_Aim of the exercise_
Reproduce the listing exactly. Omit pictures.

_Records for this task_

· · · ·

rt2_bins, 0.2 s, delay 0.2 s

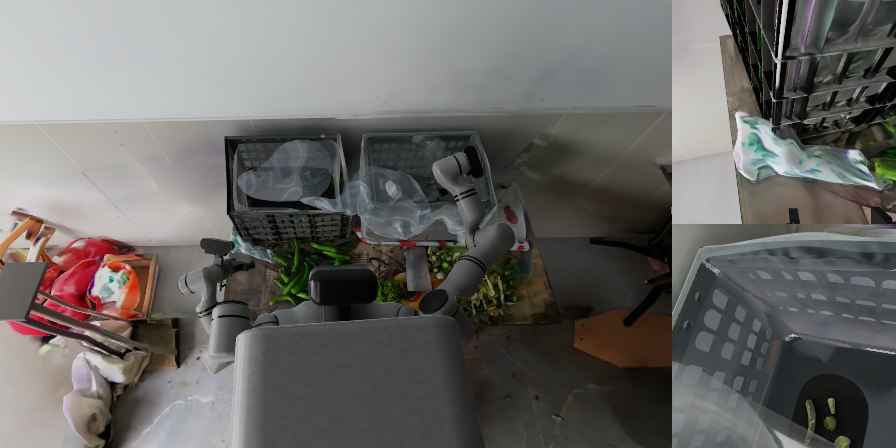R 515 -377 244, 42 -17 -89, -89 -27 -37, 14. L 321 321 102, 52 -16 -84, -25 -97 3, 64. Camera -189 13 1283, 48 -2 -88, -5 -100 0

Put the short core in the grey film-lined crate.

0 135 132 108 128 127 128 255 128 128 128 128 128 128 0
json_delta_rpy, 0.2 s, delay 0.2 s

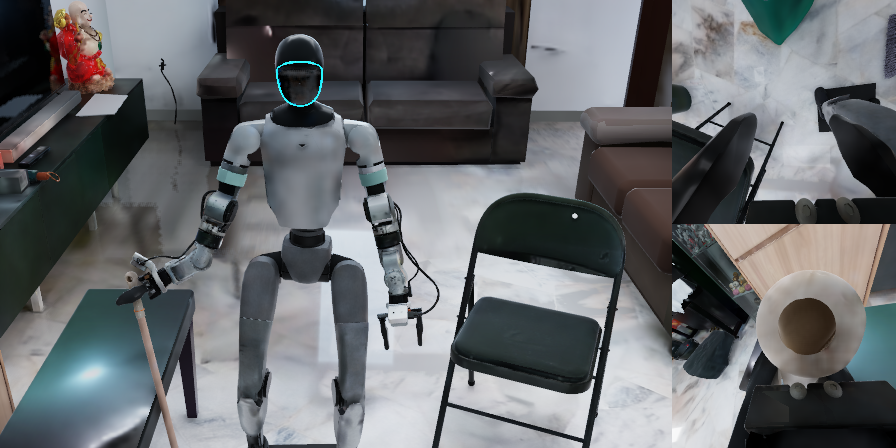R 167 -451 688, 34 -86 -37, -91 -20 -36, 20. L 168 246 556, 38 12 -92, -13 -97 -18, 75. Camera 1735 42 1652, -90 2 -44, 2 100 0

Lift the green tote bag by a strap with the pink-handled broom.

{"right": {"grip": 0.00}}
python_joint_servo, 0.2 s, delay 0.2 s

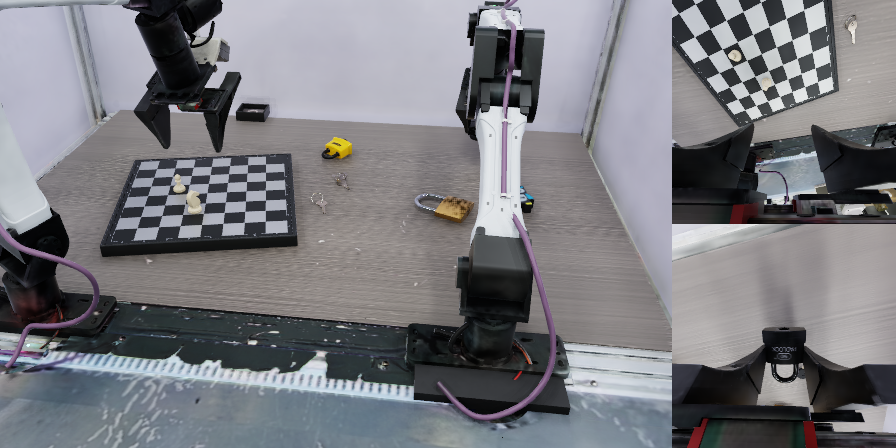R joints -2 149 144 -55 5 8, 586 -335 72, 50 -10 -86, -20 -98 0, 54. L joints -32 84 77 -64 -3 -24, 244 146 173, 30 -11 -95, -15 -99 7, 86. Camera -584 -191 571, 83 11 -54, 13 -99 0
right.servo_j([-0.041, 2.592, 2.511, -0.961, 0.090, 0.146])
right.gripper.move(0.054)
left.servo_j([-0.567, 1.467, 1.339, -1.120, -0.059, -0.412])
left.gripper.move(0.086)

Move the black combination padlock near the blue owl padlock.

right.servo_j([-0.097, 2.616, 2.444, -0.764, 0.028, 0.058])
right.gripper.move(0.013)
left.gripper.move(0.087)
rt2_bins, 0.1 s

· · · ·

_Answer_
rt2_bins, 0.2 s, delay 0.2 s

R 515 -377 244, 42 -17 -89, -89 -27 -37, 14. L 321 321 102, 52 -16 -84, -25 -97 3, 64. Camera -189 13 1283, 48 -2 -88, -5 -100 0

Put the short core in the grey film-lined crate.

0 135 132 108 128 127 128 255 128 128 128 128 128 128 0
json_delta_rpy, 0.2 s, delay 0.2 s

R 167 -451 688, 34 -86 -37, -91 -20 -36, 20. L 168 246 556, 38 12 -92, -13 -97 -18, 75. Camera 1735 42 1652, -90 2 -44, 2 100 0

Lift the green tote bag by a strap with the pink-handled broom.

{"right": {"grip": 0.00}}
python_joint_servo, 0.2 s, delay 0.2 s

R joints -2 149 144 -55 5 8, 586 -335 72, 50 -10 -86, -20 -98 0, 54. L joints -32 84 77 -64 -3 -24, 244 146 173, 30 -11 -95, -15 -99 7, 86. Camera -584 -191 571, 83 11 -54, 13 -99 0
right.servo_j([-0.041, 2.592, 2.511, -0.961, 0.090, 0.146])
right.gripper.move(0.054)
left.servo_j([-0.567, 1.467, 1.339, -1.120, -0.059, -0.412])
left.gripper.move(0.086)

Move the black combination padlock near the blue owl padlock.

right.servo_j([-0.097, 2.616, 2.444, -0.764, 0.028, 0.058])
right.gripper.move(0.013)
left.gripper.move(0.087)
rt2_bins, 0.1 s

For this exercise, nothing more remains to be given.